11 November 2011

24/7 and Other Fallacies of Modernity

For all our technology and the vertiginous nature of our consumption, we live mean lives. In his last book the great commentator on 20th century life Ivan Illich bemoaned the loss of our senses, by which he did not mean that we had taken leave of our senses—although he might have done—but that we have lost much of the sensory richness our ancestors enjoyed. He gives as an example that 'Dozens of words expressing the nuances of perception have fallen into disused. In terms of the sense of smell, the victims of this process have been enumerated: of the 150 German words that indicated variations on smell that were used by the contemporaries of Durer, only 32 are still in use today.' (p. 197)
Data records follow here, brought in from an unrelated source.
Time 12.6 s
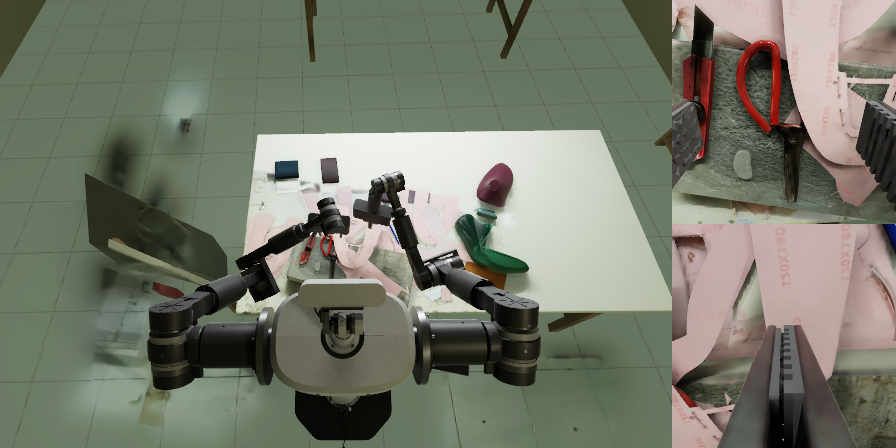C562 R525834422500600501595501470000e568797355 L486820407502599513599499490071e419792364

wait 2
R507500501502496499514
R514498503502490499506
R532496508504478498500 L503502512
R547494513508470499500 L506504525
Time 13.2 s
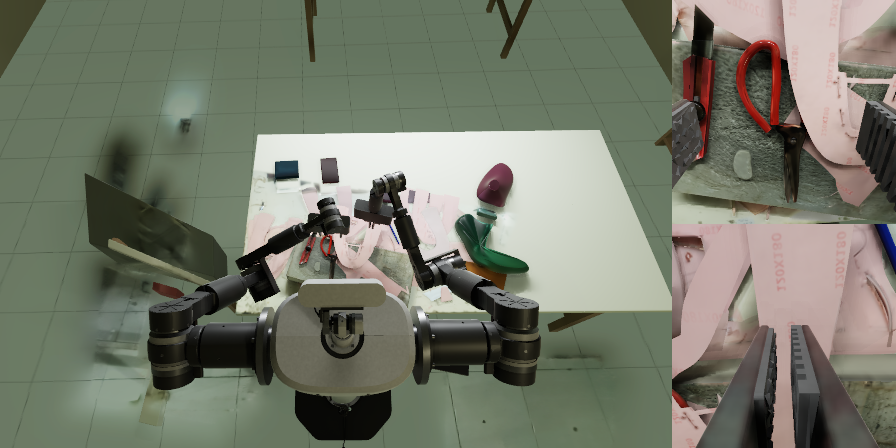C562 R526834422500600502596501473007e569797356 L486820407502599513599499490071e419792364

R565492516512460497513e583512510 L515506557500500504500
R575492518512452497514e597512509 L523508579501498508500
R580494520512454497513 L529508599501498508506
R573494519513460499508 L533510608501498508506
And for all our presumption of what Val Plumwood has called a 'mastery over nature' we are still thoroughly dependent on the productivity and cycles on the natural world. We take the phrase 24/7 to be an expression of our hubristic conquest of time, of being a civilisation that never sleeps. In reality, however, it demonstrates precisely the reverse. To choose a week of seven-day weeks and 24-hour days is an attempt to force some kind of uniformity on the free-flowing pattern of seasons. Some calenders still follow years of 13 rather than 12 months, enabling a more equal number of days per month.
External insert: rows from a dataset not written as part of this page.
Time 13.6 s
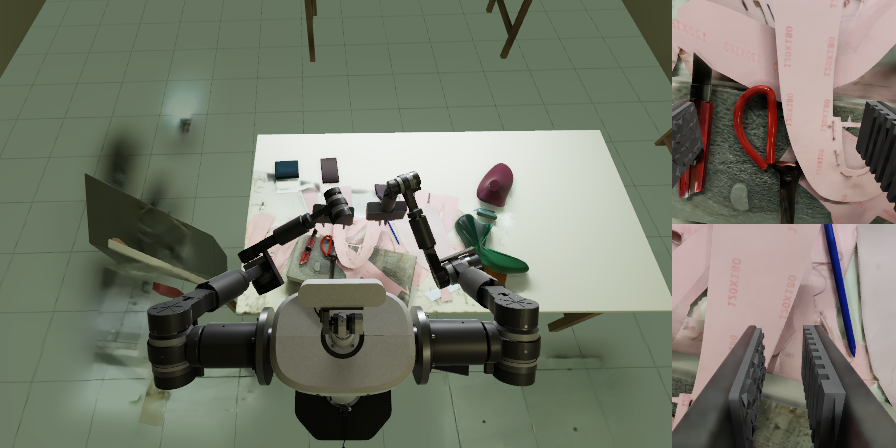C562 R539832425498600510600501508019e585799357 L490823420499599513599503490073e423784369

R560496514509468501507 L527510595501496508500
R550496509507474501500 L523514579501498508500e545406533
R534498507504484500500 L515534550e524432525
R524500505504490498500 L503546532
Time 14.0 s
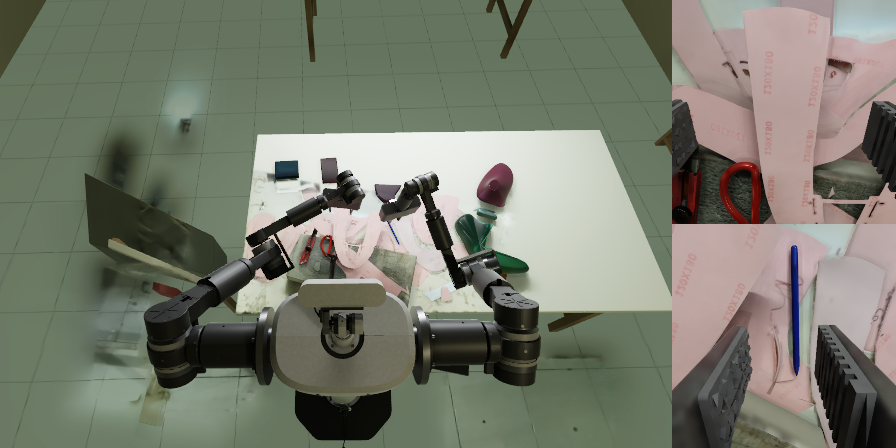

The need for an intercalary day ever four years demonstrates the problem of trying to accommodate the cycle of the moon with the cycle of the sun, and provides further evidence of nature's refusal to fit within the rational, orderly systems through which we choose to arrange our lives. And this is to say nothing of the position of Easter, a festival whose ability to retain its meandering pattern through our spring is the most cheering vestige of a time when seasons ruled our lives.
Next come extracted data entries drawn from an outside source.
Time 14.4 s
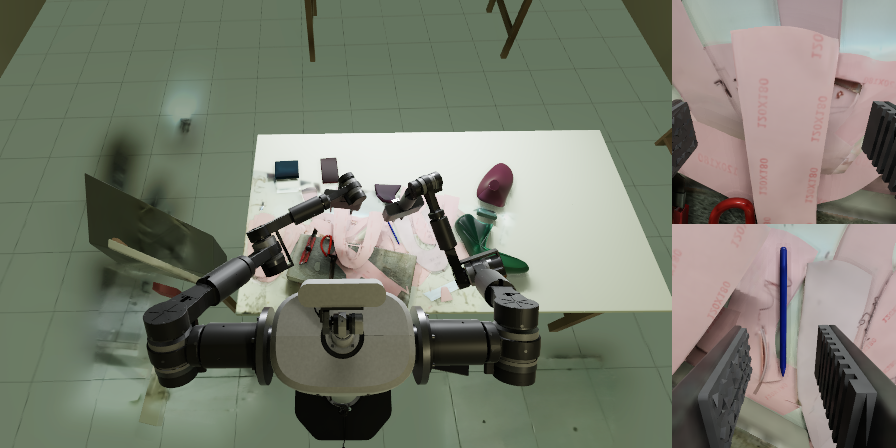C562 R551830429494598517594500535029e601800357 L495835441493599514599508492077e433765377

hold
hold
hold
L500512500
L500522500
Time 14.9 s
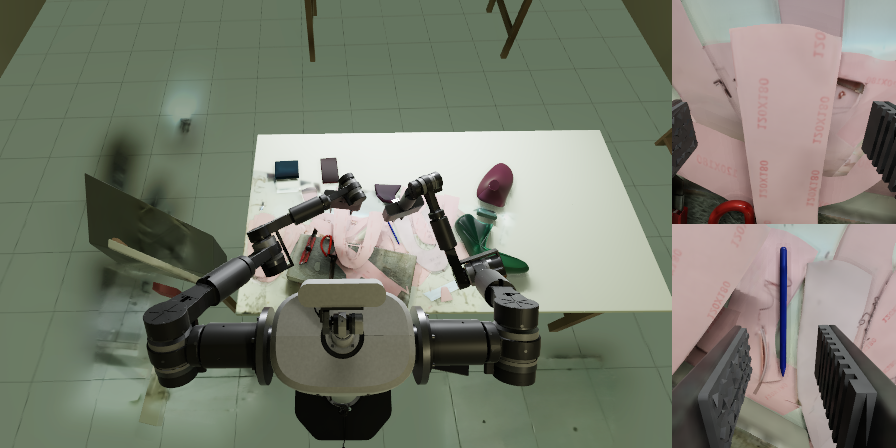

Bioregionalism is the reintroduction of place into political economy: personally it is about learning about place in the world and perhaps the universe. We can see many ways in which the relearning of ourselves in relationship with our local places might impact on the understanding of political economy. How might such a naturally embedded approach to living facilitate the shift from the culture of over-consumption that is threatening our planet?

One thing that the bioregional economy might offer in exchange for the material consumption of the globalised capitalist economy is a strong sense of identity in relationship with our local places and the other people and species we share them with. This should be balanced by a reassertion of our power within the provisioning systems of our contemporary world: a reassertion of the politics within political economy, and a realisation of the need to put the economy in its place.